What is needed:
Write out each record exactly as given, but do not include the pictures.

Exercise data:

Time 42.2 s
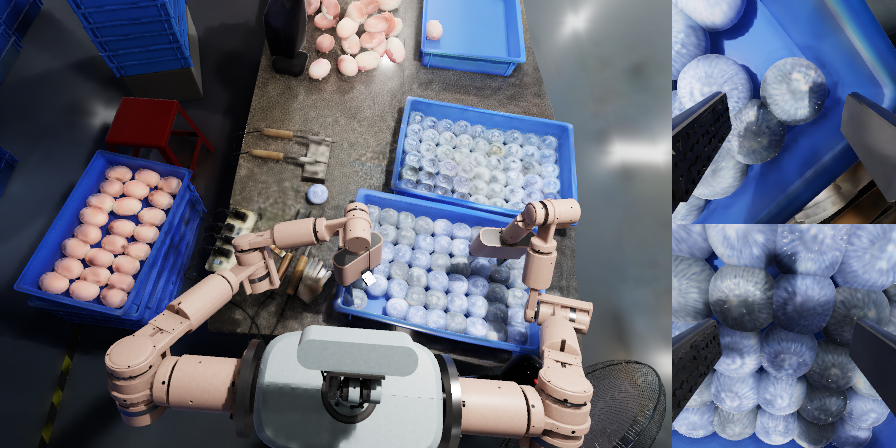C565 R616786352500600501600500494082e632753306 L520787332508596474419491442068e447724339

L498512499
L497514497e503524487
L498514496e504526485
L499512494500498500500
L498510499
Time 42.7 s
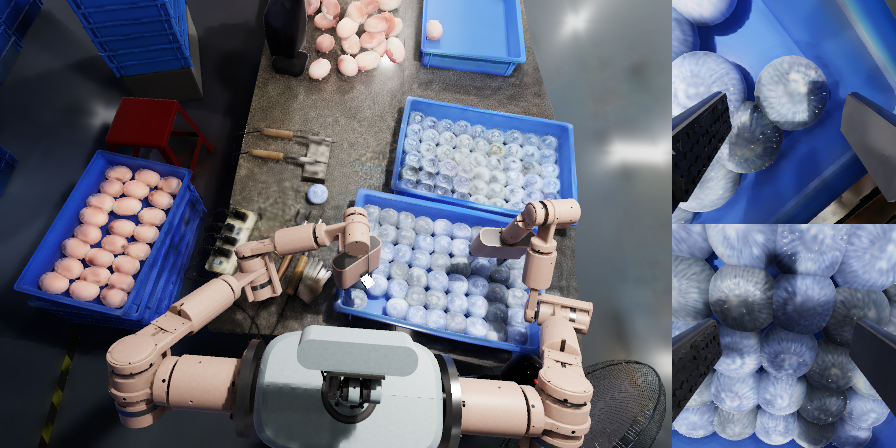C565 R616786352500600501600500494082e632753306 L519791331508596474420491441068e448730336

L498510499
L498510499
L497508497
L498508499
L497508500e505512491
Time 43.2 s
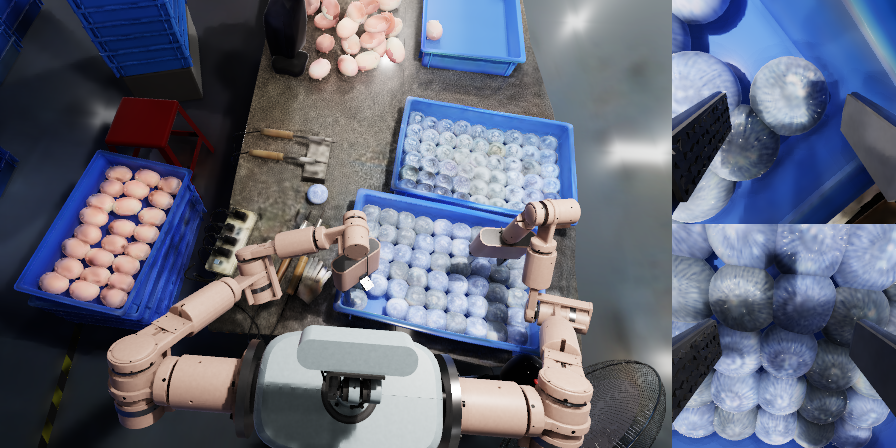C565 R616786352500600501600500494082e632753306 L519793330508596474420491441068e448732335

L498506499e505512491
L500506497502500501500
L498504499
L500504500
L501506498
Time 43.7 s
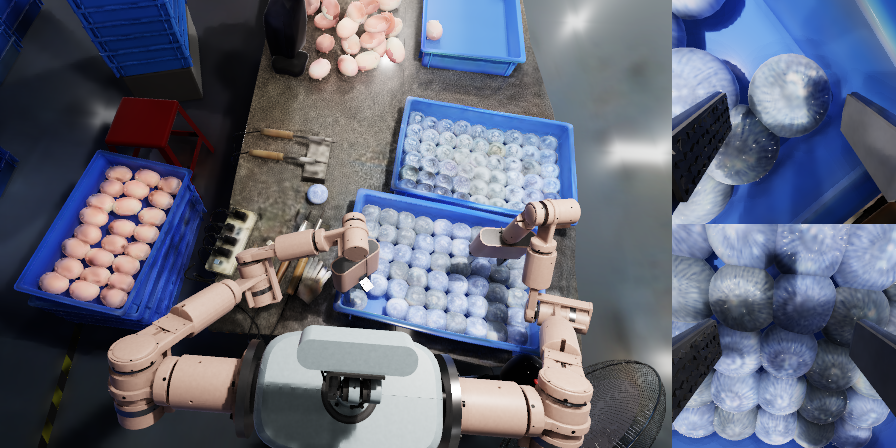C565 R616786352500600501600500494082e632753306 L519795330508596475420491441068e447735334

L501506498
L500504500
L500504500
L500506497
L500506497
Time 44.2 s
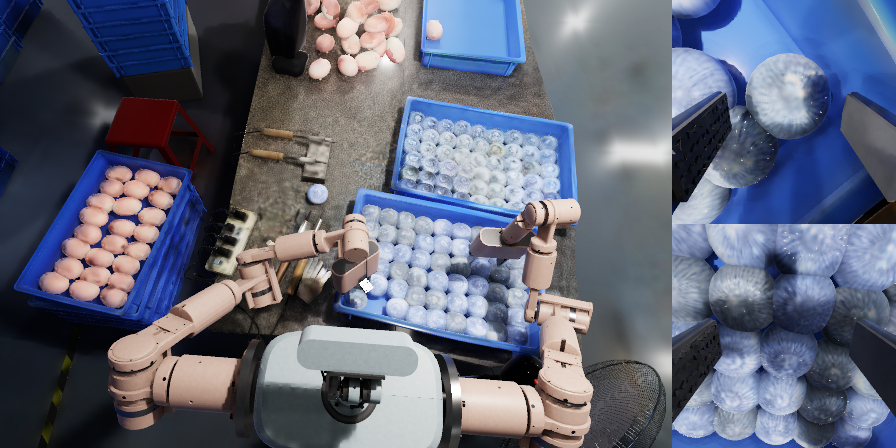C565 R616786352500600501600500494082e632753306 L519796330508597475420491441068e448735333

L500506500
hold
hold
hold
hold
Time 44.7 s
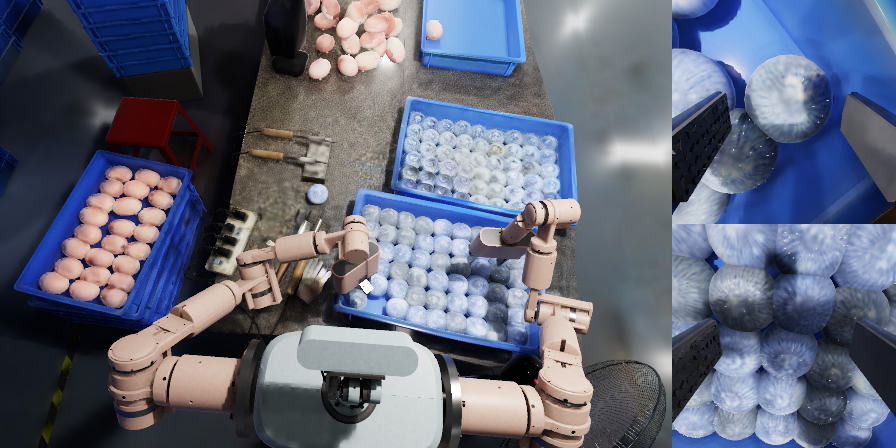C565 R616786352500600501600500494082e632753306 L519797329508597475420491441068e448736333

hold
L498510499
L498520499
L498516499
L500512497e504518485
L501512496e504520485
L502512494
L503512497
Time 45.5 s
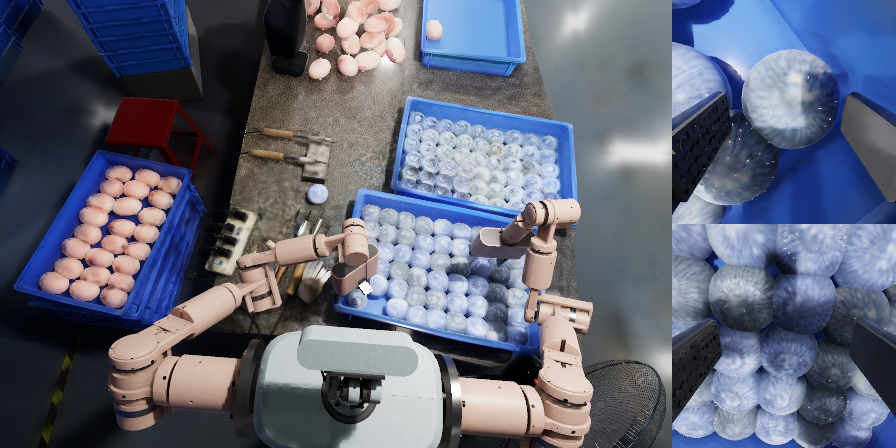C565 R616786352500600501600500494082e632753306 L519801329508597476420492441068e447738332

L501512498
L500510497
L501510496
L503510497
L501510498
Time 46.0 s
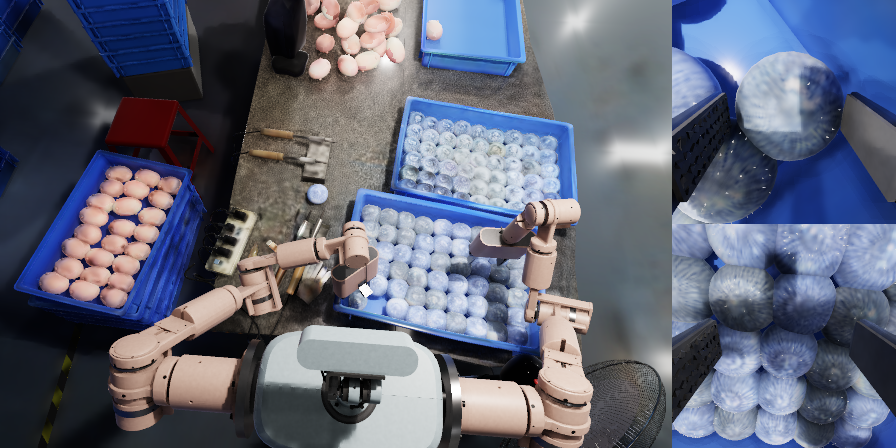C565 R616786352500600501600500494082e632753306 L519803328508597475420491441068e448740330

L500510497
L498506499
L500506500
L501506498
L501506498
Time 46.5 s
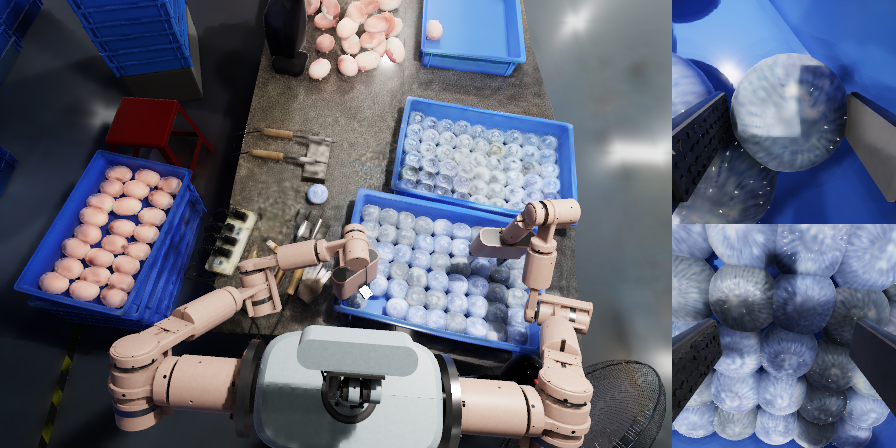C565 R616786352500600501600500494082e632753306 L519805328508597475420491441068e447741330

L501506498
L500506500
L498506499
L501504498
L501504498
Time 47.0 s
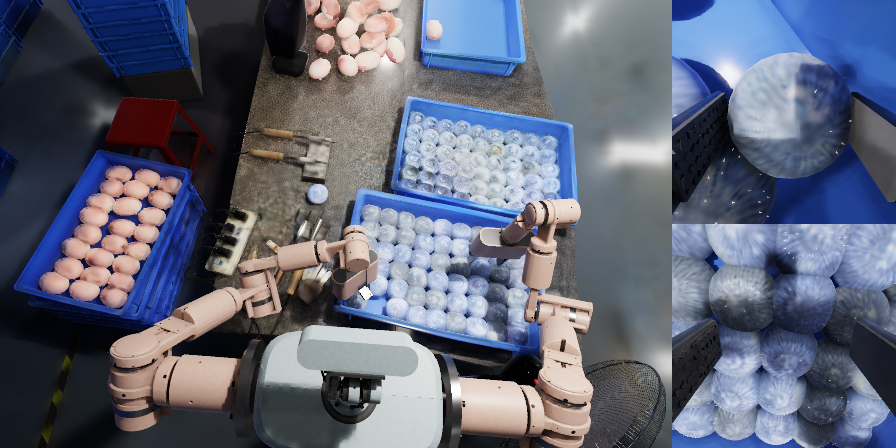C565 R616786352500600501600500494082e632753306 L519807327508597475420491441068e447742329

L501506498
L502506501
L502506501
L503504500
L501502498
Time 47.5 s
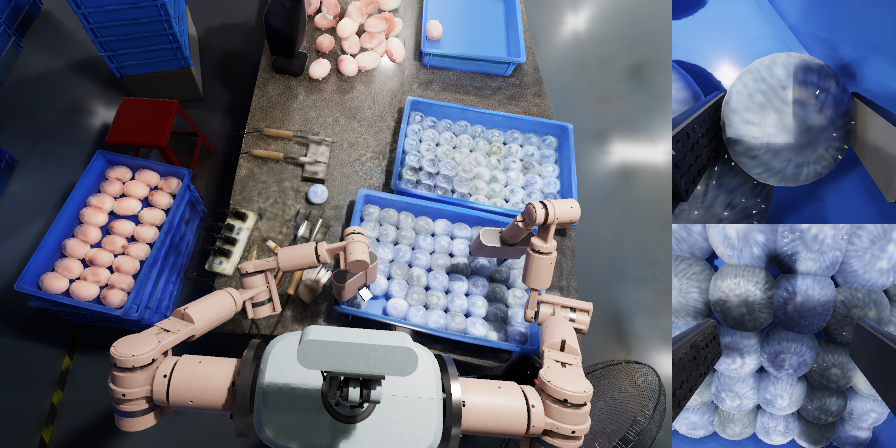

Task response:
Time 42.2 s
C565 R616786352500600501600500494082e632753306 L520787332508596474419491442068e447724339

L498512499
L497514497e503524487
L498514496e504526485
L499512494500498500500
L498510499
Time 42.7 s
C565 R616786352500600501600500494082e632753306 L519791331508596474420491441068e448730336

L498510499
L498510499
L497508497
L498508499
L497508500e505512491
Time 43.2 s
C565 R616786352500600501600500494082e632753306 L519793330508596474420491441068e448732335

L498506499e505512491
L500506497502500501500
L498504499
L500504500
L501506498
Time 43.7 s
C565 R616786352500600501600500494082e632753306 L519795330508596475420491441068e447735334

L501506498
L500504500
L500504500
L500506497
L500506497
Time 44.2 s
C565 R616786352500600501600500494082e632753306 L519796330508597475420491441068e448735333

L500506500
hold
hold
hold
hold
Time 44.7 s
C565 R616786352500600501600500494082e632753306 L519797329508597475420491441068e448736333

hold
L498510499
L498520499
L498516499
L500512497e504518485
L501512496e504520485
L502512494
L503512497
Time 45.5 s
C565 R616786352500600501600500494082e632753306 L519801329508597476420492441068e447738332

L501512498
L500510497
L501510496
L503510497
L501510498
Time 46.0 s
C565 R616786352500600501600500494082e632753306 L519803328508597475420491441068e448740330

L500510497
L498506499
L500506500
L501506498
L501506498
Time 46.5 s
C565 R616786352500600501600500494082e632753306 L519805328508597475420491441068e447741330

L501506498
L500506500
L498506499
L501504498
L501504498
Time 47.0 s
C565 R616786352500600501600500494082e632753306 L519807327508597475420491441068e447742329

L501506498
L502506501
L502506501
L503504500
L501502498
Time 47.5 s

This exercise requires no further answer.